7 Replies

  • Raven5756 wrote:

    I have to come up with a software validation procedure that explains how we validate software before it goes into production

    It depends on what you mean by one software validation procedure. This is fine if it is sufficiently abstract. But your procedure needs to address variants due to different risk profiles. So it is a matter of consideration if you have one or several procedures. You'll need to document the relation of those variants into the encompassing procedure. This can be presented as a tailoring and custimization for the various software and risk profiles, e.g. in an approved report.

    Raven5756 wrote:

    and corresponding testing records. 

    Sounds that there is something missing in between.

    It's already several year ago, I had to address ISO 13485. I wasn't in charge of that duty. I was in charge of software configuration management. And there are implications of ISO 13485 on software configuration management too. I was working as a temp for a customer in the medical device manufacturing industry, in a project with invasive devices, hence highest risk evaluation requirements. The customers risk manager wasn't a help to my part of the task as he was only able to evaluate medical risks although regulation requires a broader view. And there was no risk manager addressing other risks. Preceeding project versions have used spreadsheets to list all software tools deployed with various additional infos and links. This included the result of risk categorization, supplier, and various other infos. It did not include any test records. I wouldn't consider it manageable if all test records would be included. The sheet was able to provide an overview what had already been evaluated with which result and where to find further detail infos.

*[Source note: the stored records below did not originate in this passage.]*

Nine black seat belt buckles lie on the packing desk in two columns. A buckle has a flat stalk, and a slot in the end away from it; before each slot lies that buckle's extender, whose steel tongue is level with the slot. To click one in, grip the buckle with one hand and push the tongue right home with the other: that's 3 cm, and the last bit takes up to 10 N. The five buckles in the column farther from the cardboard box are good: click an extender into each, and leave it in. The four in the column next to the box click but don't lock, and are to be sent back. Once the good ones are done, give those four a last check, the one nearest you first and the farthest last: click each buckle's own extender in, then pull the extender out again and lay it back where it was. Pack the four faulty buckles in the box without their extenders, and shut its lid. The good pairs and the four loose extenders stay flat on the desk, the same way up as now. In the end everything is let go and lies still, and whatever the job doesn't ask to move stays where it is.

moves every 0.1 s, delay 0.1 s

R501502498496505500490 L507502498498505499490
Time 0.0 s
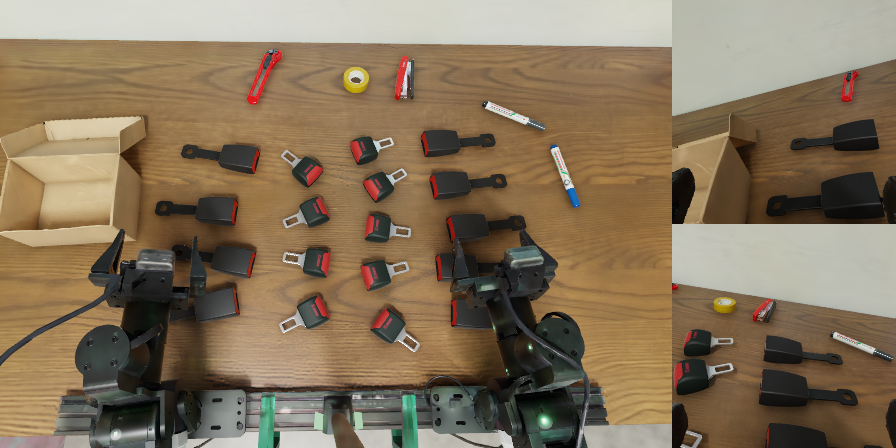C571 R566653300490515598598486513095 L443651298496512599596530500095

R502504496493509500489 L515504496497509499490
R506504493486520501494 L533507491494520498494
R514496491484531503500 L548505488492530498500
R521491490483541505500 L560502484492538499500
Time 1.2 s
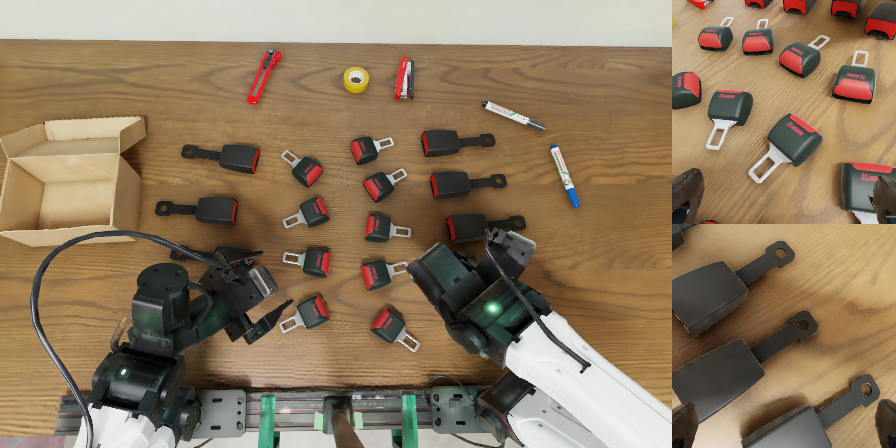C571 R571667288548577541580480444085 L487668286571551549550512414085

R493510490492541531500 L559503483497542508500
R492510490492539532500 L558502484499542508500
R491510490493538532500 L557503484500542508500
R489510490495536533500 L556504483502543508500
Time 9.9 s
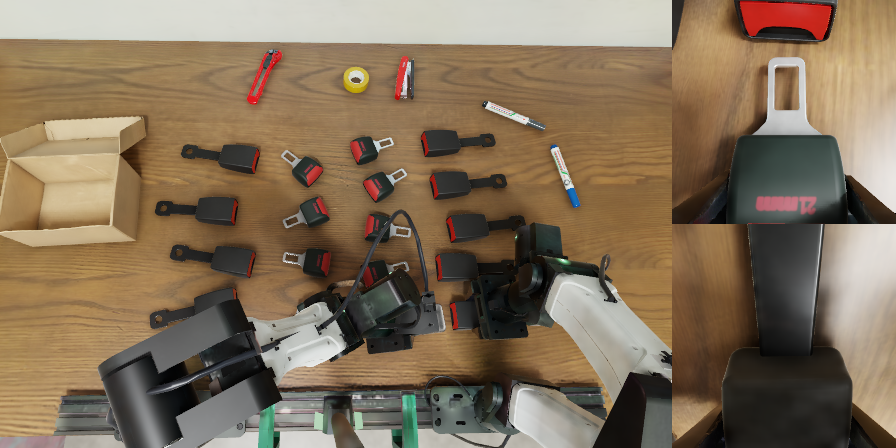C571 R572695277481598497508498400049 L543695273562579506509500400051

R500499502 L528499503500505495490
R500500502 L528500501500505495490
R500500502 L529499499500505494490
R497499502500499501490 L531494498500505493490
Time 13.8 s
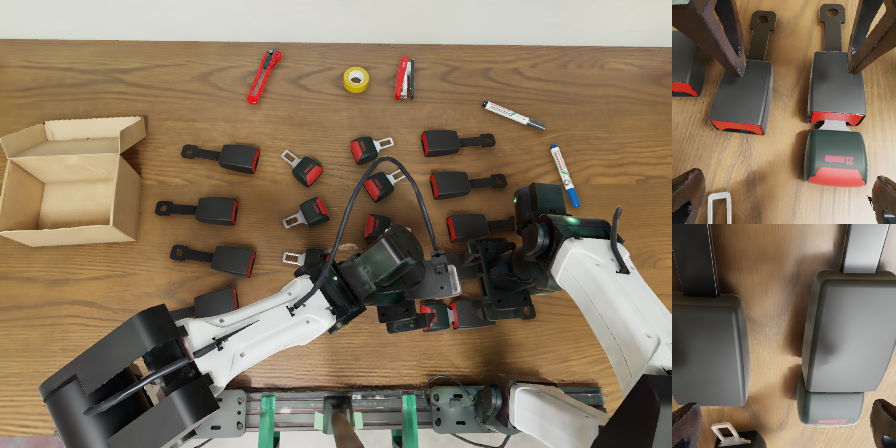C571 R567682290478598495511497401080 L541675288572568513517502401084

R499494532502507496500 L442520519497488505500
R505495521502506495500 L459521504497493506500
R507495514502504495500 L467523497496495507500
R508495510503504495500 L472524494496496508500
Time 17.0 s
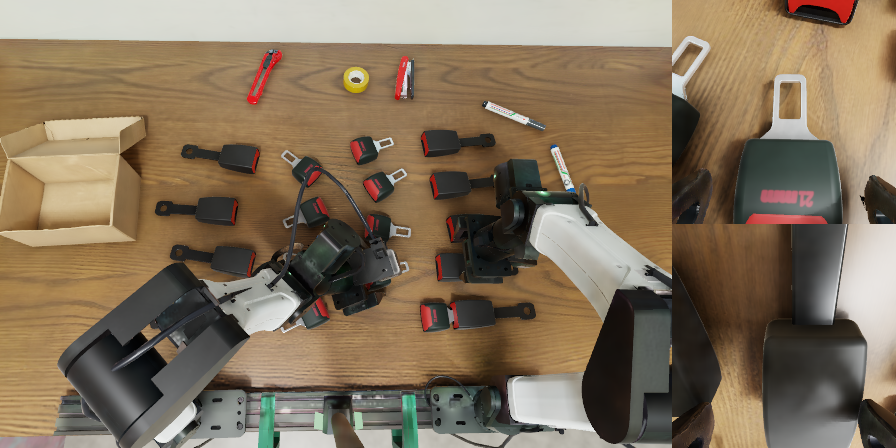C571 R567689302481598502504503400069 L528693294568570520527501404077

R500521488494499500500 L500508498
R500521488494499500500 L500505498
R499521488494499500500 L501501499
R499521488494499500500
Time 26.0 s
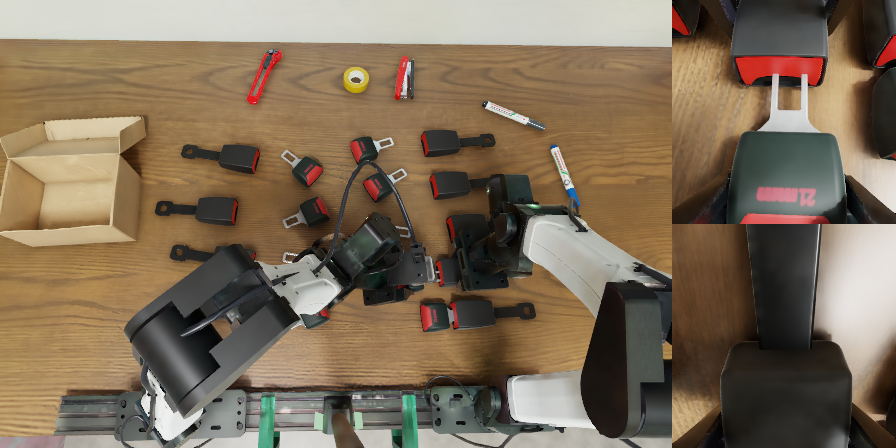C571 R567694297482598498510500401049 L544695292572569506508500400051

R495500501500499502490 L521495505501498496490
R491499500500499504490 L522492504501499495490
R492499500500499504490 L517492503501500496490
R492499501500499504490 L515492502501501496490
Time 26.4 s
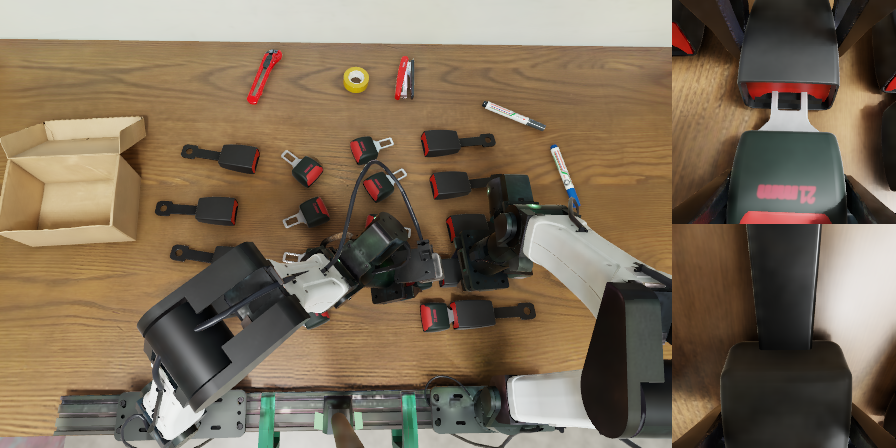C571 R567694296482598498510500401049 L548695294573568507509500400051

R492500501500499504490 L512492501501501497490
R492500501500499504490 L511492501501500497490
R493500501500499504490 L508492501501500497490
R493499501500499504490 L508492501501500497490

But I guess that an appropriate database application would be more suitable.

    • Which tools are you using for your test management?
    • Which tools are you using for risk management?
    • Don't these tools include components suitable to do what you're looking for?

    As far as I remember some tool vendors offer a kind of profile set for their tools to customize their tool set to the needs of medical device regulation and standards. That last customer used such tools but didn't purchase these profile sets although offered by these tool vendors. Some of these tools sets can be considered database applications.

    Raven5756 wrote:

    The procedure I have done but I'm struggling to come up with a template to use that encompasses everything that we have to provide for records (essentially, proof that we tested  and documented EVERYTHING).

    That sounds incomplete to me.

    • What's your setup of the approval games and how do you report these approvals by authorized, required and optional parties resp. stakeholders?

    For every software, you'll end up with a set of test results compiled into a test report and balancing against your test plan with an appropriate recommendation for either further testing or recommendation of meeting planed and specified accepted risk levels. And your procedure describes how such reports will be used to accept the remaining risks by which stakeholders represented by which persons in which qualification. This approval is part of the records you'll need to provide to auditors in case of next audit.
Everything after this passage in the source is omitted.